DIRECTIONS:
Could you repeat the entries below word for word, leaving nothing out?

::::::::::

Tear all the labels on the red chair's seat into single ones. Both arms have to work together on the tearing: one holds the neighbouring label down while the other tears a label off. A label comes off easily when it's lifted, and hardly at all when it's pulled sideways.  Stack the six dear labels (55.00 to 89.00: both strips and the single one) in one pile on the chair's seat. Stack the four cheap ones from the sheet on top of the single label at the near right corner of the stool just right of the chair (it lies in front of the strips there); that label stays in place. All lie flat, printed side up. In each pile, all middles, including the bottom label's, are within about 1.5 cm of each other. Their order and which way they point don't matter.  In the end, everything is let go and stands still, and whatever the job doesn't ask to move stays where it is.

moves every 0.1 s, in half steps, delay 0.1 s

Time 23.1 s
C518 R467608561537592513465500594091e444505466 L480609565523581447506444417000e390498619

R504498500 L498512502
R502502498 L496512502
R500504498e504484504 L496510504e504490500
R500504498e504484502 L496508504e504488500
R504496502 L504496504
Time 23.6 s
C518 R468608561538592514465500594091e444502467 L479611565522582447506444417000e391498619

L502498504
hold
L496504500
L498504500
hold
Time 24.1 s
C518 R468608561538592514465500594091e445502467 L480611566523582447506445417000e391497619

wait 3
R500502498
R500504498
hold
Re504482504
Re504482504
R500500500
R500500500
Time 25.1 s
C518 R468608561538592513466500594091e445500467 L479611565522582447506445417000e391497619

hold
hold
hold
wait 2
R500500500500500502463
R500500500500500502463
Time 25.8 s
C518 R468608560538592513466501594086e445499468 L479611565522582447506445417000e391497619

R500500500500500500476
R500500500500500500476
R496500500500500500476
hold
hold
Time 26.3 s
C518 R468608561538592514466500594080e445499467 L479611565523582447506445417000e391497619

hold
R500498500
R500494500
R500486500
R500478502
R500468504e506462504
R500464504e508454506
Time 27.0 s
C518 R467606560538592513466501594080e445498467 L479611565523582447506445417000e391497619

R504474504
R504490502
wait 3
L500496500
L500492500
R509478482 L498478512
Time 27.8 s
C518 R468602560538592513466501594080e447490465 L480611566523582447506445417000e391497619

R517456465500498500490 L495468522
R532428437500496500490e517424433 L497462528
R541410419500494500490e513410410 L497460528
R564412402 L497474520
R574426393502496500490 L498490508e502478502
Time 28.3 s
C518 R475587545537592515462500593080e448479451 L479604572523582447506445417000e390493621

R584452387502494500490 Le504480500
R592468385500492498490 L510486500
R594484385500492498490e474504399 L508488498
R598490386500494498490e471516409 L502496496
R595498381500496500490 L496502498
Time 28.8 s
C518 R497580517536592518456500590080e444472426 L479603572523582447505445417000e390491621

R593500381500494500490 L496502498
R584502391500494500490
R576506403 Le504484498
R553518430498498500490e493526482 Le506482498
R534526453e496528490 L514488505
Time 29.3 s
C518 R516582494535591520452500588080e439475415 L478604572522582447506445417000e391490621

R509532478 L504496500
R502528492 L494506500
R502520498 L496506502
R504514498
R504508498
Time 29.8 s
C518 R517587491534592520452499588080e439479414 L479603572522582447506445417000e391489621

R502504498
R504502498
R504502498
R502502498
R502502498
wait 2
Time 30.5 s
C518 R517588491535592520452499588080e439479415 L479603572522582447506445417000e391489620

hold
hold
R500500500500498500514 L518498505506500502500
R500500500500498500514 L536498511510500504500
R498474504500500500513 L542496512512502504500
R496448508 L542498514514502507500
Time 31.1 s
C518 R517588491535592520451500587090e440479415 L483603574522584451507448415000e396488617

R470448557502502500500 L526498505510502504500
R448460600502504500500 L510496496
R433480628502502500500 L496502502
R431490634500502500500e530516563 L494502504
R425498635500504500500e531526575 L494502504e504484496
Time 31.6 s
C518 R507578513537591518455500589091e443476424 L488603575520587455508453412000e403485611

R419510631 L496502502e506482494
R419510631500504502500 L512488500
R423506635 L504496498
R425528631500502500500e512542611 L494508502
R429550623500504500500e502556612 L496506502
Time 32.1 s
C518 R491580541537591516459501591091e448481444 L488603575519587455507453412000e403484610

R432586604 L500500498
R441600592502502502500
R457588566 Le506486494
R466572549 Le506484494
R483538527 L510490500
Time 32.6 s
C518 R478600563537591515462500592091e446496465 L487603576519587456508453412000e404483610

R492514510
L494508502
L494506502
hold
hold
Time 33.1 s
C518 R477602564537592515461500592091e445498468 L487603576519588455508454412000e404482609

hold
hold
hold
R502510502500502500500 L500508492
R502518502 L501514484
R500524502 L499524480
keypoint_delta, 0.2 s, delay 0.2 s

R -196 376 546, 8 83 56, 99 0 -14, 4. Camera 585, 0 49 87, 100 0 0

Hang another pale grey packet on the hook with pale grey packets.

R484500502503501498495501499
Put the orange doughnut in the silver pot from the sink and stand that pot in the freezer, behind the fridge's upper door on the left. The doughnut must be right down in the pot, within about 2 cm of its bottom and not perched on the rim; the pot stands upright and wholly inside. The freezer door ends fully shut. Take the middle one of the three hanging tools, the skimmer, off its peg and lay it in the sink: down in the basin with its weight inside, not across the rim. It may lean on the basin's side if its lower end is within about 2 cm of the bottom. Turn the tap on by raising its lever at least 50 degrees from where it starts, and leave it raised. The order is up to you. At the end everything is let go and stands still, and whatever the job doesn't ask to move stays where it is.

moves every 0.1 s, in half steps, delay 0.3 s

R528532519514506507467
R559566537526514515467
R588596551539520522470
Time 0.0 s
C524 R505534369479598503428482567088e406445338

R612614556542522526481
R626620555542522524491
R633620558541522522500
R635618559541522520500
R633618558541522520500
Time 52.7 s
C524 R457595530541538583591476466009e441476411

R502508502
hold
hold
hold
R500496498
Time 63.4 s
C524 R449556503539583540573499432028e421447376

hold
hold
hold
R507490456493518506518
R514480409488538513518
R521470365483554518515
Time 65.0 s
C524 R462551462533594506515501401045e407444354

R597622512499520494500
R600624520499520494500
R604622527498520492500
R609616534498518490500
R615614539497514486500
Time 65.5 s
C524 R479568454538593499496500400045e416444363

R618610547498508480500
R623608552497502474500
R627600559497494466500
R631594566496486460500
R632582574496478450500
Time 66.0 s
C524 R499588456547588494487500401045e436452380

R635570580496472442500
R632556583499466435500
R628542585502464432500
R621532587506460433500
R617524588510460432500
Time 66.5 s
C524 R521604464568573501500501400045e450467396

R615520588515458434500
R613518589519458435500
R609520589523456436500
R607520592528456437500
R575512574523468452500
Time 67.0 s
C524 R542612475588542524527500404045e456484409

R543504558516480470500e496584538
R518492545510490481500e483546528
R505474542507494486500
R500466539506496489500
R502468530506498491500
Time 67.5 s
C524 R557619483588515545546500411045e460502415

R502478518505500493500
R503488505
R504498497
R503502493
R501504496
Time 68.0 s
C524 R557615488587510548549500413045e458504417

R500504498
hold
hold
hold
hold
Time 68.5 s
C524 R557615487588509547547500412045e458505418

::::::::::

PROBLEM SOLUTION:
Tear all the labels on the red chair's seat into single ones. Both arms have to work together on the tearing: one holds the neighbouring label down while the other tears a label off. A label comes off easily when it's lifted, and hardly at all when it's pulled sideways.  Stack the six dear labels (55.00 to 89.00: both strips and the single one) in one pile on the chair's seat. Stack the four cheap ones from the sheet on top of the single label at the near right corner of the stool just right of the chair (it lies in front of the strips there); that label stays in place. All lie flat, printed side up. In each pile, all middles, including the bottom label's, are within about 1.5 cm of each other. Their order and which way they point don't matter.  In the end, everything is let go and stands still, and whatever the job doesn't ask to move stays where it is.

moves every 0.1 s, in half steps, delay 0.1 s

Time 23.1 s
C518 R467608561537592513465500594091e444505466 L480609565523581447506444417000e390498619

R504498500 L498512502
R502502498 L496512502
R500504498e504484504 L496510504e504490500
R500504498e504484502 L496508504e504488500
R504496502 L504496504
Time 23.6 s
C518 R468608561538592514465500594091e444502467 L479611565522582447506444417000e391498619

L502498504
hold
L496504500
L498504500
hold
Time 24.1 s
C518 R468608561538592514465500594091e445502467 L480611566523582447506445417000e391497619

wait 3
R500502498
R500504498
hold
Re504482504
Re504482504
R500500500
R500500500
Time 25.1 s
C518 R468608561538592513466500594091e445500467 L479611565522582447506445417000e391497619

hold
hold
hold
wait 2
R500500500500500502463
R500500500500500502463
Time 25.8 s
C518 R468608560538592513466501594086e445499468 L479611565522582447506445417000e391497619

R500500500500500500476
R500500500500500500476
R496500500500500500476
hold
hold
Time 26.3 s
C518 R468608561538592514466500594080e445499467 L479611565523582447506445417000e391497619

hold
R500498500
R500494500
R500486500
R500478502
R500468504e506462504
R500464504e508454506
Time 27.0 s
C518 R467606560538592513466501594080e445498467 L479611565523582447506445417000e391497619

R504474504
R504490502
wait 3
L500496500
L500492500
R509478482 L498478512
Time 27.8 s
C518 R468602560538592513466501594080e447490465 L480611566523582447506445417000e391497619

R517456465500498500490 L495468522
R532428437500496500490e517424433 L497462528
R541410419500494500490e513410410 L497460528
R564412402 L497474520
R574426393502496500490 L498490508e502478502
Time 28.3 s
C518 R475587545537592515462500593080e448479451 L479604572523582447506445417000e390493621

R584452387502494500490 Le504480500
R592468385500492498490 L510486500
R594484385500492498490e474504399 L508488498
R598490386500494498490e471516409 L502496496
R595498381500496500490 L496502498
Time 28.8 s
C518 R497580517536592518456500590080e444472426 L479603572523582447505445417000e390491621

R593500381500494500490 L496502498
R584502391500494500490
R576506403 Le504484498
R553518430498498500490e493526482 Le506482498
R534526453e496528490 L514488505
Time 29.3 s
C518 R516582494535591520452500588080e439475415 L478604572522582447506445417000e391490621

R509532478 L504496500
R502528492 L494506500
R502520498 L496506502
R504514498
R504508498
Time 29.8 s
C518 R517587491534592520452499588080e439479414 L479603572522582447506445417000e391489621

R502504498
R504502498
R504502498
R502502498
R502502498
wait 2
Time 30.5 s
C518 R517588491535592520452499588080e439479415 L479603572522582447506445417000e391489620

hold
hold
R500500500500498500514 L518498505506500502500
R500500500500498500514 L536498511510500504500
R498474504500500500513 L542496512512502504500
R496448508 L542498514514502507500
Time 31.1 s
C518 R517588491535592520451500587090e440479415 L483603574522584451507448415000e396488617

R470448557502502500500 L526498505510502504500
R448460600502504500500 L510496496
R433480628502502500500 L496502502
R431490634500502500500e530516563 L494502504
R425498635500504500500e531526575 L494502504e504484496
Time 31.6 s
C518 R507578513537591518455500589091e443476424 L488603575520587455508453412000e403485611

R419510631 L496502502e506482494
R419510631500504502500 L512488500
R423506635 L504496498
R425528631500502500500e512542611 L494508502
R429550623500504500500e502556612 L496506502
Time 32.1 s
C518 R491580541537591516459501591091e448481444 L488603575519587455507453412000e403484610

R432586604 L500500498
R441600592502502502500
R457588566 Le506486494
R466572549 Le506484494
R483538527 L510490500
Time 32.6 s
C518 R478600563537591515462500592091e446496465 L487603576519587456508453412000e404483610

R492514510
L494508502
L494506502
hold
hold
Time 33.1 s
C518 R477602564537592515461500592091e445498468 L487603576519588455508454412000e404482609

hold
hold
hold
R502510502500502500500 L500508492
R502518502 L501514484
R500524502 L499524480
keypoint_delta, 0.2 s, delay 0.2 s

R -196 376 546, 8 83 56, 99 0 -14, 4. Camera 585, 0 49 87, 100 0 0

Hang another pale grey packet on the hook with pale grey packets.

R484500502503501498495501499
Put the orange doughnut in the silver pot from the sink and stand that pot in the freezer, behind the fridge's upper door on the left. The doughnut must be right down in the pot, within about 2 cm of its bottom and not perched on the rim; the pot stands upright and wholly inside. The freezer door ends fully shut. Take the middle one of the three hanging tools, the skimmer, off its peg and lay it in the sink: down in the basin with its weight inside, not across the rim. It may lean on the basin's side if its lower end is within about 2 cm of the bottom. Turn the tap on by raising its lever at least 50 degrees from where it starts, and leave it raised. The order is up to you. At the end everything is let go and stands still, and whatever the job doesn't ask to move stays where it is.

moves every 0.1 s, in half steps, delay 0.3 s

R528532519514506507467
R559566537526514515467
R588596551539520522470
Time 0.0 s
C524 R505534369479598503428482567088e406445338

R612614556542522526481
R626620555542522524491
R633620558541522522500
R635618559541522520500
R633618558541522520500
Time 52.7 s
C524 R457595530541538583591476466009e441476411

R502508502
hold
hold
hold
R500496498
Time 63.4 s
C524 R449556503539583540573499432028e421447376

hold
hold
hold
R507490456493518506518
R514480409488538513518
R521470365483554518515
Time 65.0 s
C524 R462551462533594506515501401045e407444354

R597622512499520494500
R600624520499520494500
R604622527498520492500
R609616534498518490500
R615614539497514486500
Time 65.5 s
C524 R479568454538593499496500400045e416444363

R618610547498508480500
R623608552497502474500
R627600559497494466500
R631594566496486460500
R632582574496478450500
Time 66.0 s
C524 R499588456547588494487500401045e436452380

R635570580496472442500
R632556583499466435500
R628542585502464432500
R621532587506460433500
R617524588510460432500
Time 66.5 s
C524 R521604464568573501500501400045e450467396

R615520588515458434500
R613518589519458435500
R609520589523456436500
R607520592528456437500
R575512574523468452500
Time 67.0 s
C524 R542612475588542524527500404045e456484409

R543504558516480470500e496584538
R518492545510490481500e483546528
R505474542507494486500
R500466539506496489500
R502468530506498491500
Time 67.5 s
C524 R557619483588515545546500411045e460502415

R502478518505500493500
R503488505
R504498497
R503502493
R501504496
Time 68.0 s
C524 R557615488587510548549500413045e458504417

R500504498
hold
hold
hold
hold
Time 68.5 s
C524 R557615487588509547547500412045e458505418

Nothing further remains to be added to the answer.